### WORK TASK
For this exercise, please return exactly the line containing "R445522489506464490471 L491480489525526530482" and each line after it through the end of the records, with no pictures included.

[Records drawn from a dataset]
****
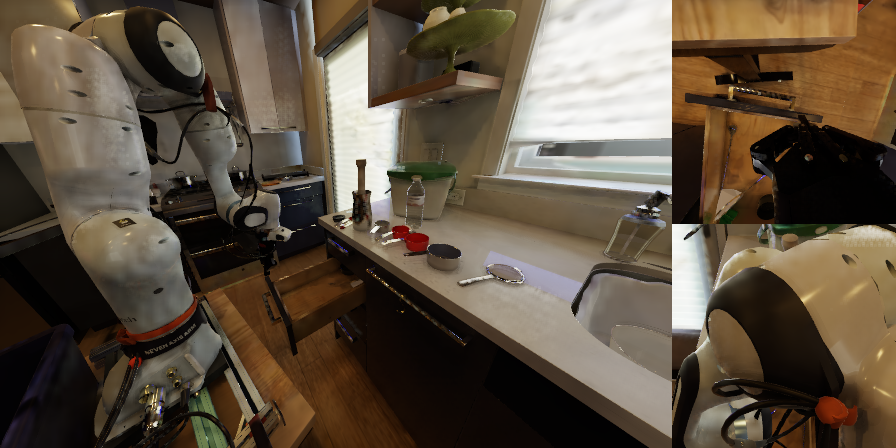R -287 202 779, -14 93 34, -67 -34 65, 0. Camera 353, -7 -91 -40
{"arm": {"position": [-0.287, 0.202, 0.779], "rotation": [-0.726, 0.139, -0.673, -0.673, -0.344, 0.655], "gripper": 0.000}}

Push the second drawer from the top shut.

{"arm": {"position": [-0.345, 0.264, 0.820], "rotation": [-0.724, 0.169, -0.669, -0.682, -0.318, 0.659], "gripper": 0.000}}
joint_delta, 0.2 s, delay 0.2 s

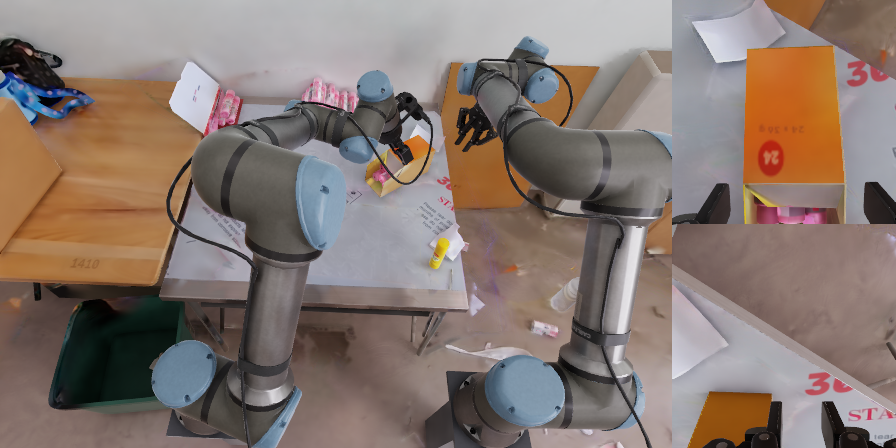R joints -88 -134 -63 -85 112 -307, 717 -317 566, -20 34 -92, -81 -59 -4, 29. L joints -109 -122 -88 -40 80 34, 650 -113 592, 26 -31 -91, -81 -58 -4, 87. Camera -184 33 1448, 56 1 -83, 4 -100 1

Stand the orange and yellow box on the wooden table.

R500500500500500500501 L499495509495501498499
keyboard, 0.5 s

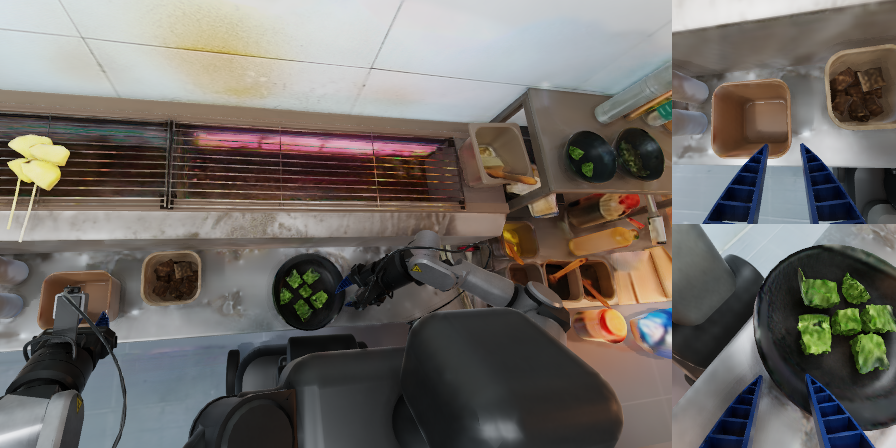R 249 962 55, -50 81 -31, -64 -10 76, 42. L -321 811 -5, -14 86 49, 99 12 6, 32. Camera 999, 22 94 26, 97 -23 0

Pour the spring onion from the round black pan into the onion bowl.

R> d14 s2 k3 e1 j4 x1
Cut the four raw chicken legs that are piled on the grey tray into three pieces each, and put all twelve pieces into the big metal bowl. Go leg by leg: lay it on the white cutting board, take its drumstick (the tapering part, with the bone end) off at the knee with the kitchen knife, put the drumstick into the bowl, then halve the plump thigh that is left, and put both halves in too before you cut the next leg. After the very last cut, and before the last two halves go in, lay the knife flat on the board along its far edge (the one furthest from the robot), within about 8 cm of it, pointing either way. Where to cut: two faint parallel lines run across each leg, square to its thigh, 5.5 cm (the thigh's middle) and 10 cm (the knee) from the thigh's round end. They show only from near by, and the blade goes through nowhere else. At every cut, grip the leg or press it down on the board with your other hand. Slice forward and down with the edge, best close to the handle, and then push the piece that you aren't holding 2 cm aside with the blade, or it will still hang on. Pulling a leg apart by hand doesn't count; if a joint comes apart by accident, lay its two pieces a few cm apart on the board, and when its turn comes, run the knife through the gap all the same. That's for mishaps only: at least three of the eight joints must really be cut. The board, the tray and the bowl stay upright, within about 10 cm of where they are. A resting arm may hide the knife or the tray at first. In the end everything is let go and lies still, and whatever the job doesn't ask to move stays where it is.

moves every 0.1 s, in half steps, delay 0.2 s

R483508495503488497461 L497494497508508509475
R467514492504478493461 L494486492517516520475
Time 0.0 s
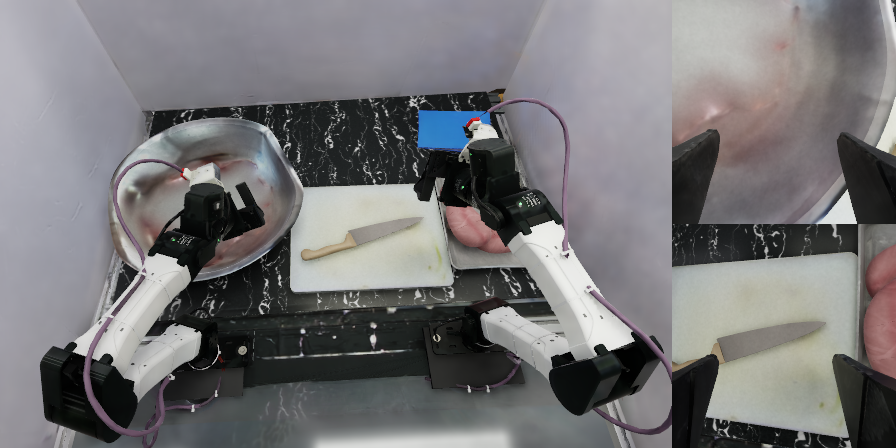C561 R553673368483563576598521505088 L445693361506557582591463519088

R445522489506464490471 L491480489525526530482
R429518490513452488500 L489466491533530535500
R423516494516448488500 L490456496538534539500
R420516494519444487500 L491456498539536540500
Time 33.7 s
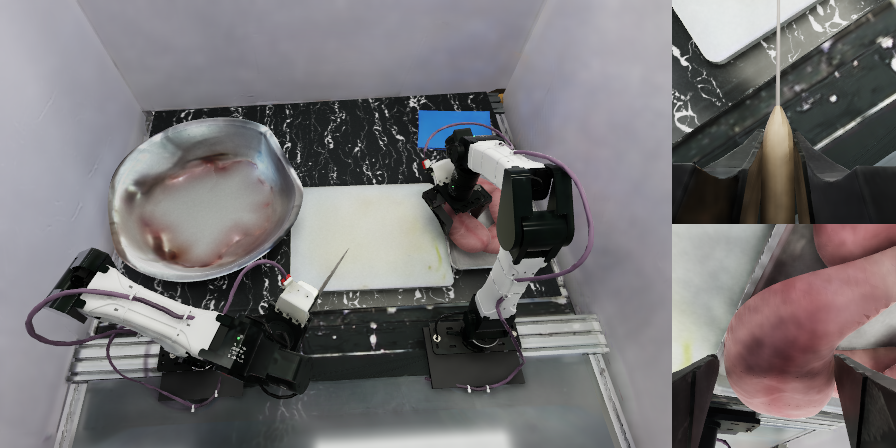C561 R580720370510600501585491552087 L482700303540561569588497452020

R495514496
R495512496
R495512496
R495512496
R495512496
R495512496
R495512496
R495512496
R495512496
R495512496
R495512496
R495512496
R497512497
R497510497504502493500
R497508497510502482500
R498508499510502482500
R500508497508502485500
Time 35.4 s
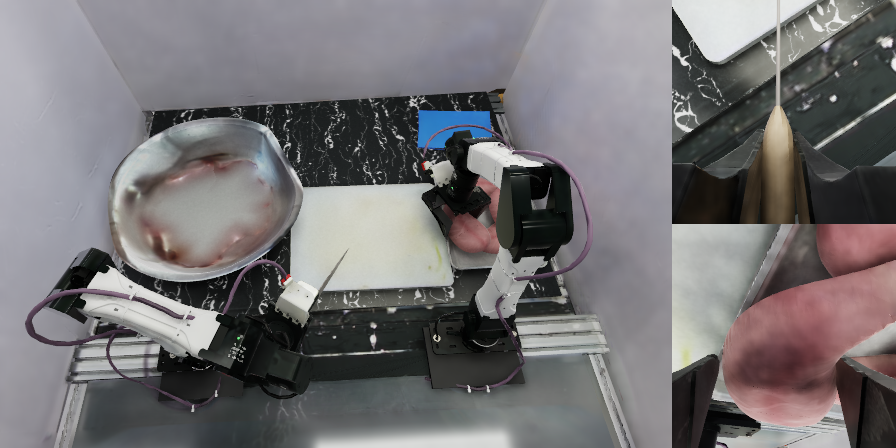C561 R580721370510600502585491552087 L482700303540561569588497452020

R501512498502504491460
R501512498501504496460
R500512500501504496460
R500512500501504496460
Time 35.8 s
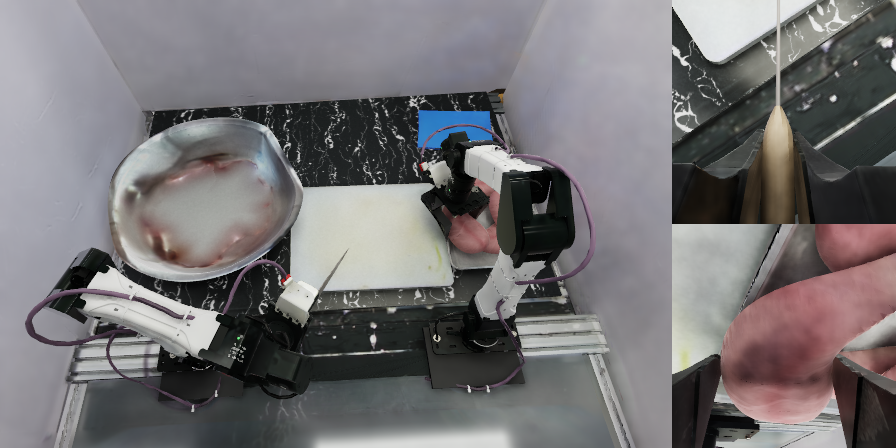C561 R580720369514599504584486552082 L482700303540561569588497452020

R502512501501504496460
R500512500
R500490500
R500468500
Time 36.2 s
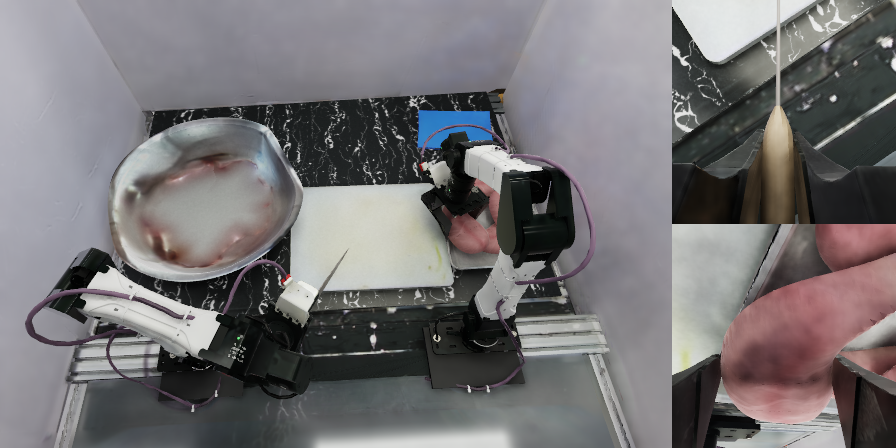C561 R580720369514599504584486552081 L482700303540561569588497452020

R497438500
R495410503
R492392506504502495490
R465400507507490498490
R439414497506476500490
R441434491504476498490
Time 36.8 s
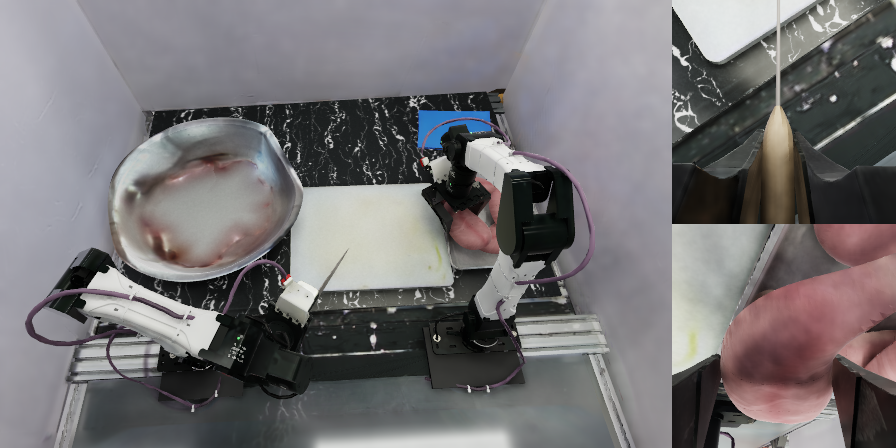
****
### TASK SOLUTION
R445522489506464490471 L491480489525526530482
R429518490513452488500 L489466491533530535500
R423516494516448488500 L490456496538534539500
R420516494519444487500 L491456498539536540500
Time 33.7 s
C561 R580720370510600501585491552087 L482700303540561569588497452020

R495514496
R495512496
R495512496
R495512496
R495512496
R495512496
R495512496
R495512496
R495512496
R495512496
R495512496
R495512496
R497512497
R497510497504502493500
R497508497510502482500
R498508499510502482500
R500508497508502485500
Time 35.4 s
C561 R580721370510600502585491552087 L482700303540561569588497452020

R501512498502504491460
R501512498501504496460
R500512500501504496460
R500512500501504496460
Time 35.8 s
C561 R580720369514599504584486552082 L482700303540561569588497452020

R502512501501504496460
R500512500
R500490500
R500468500
Time 36.2 s
C561 R580720369514599504584486552081 L482700303540561569588497452020

R497438500
R495410503
R492392506504502495490
R465400507507490498490
R439414497506476500490
R441434491504476498490
Time 36.8 s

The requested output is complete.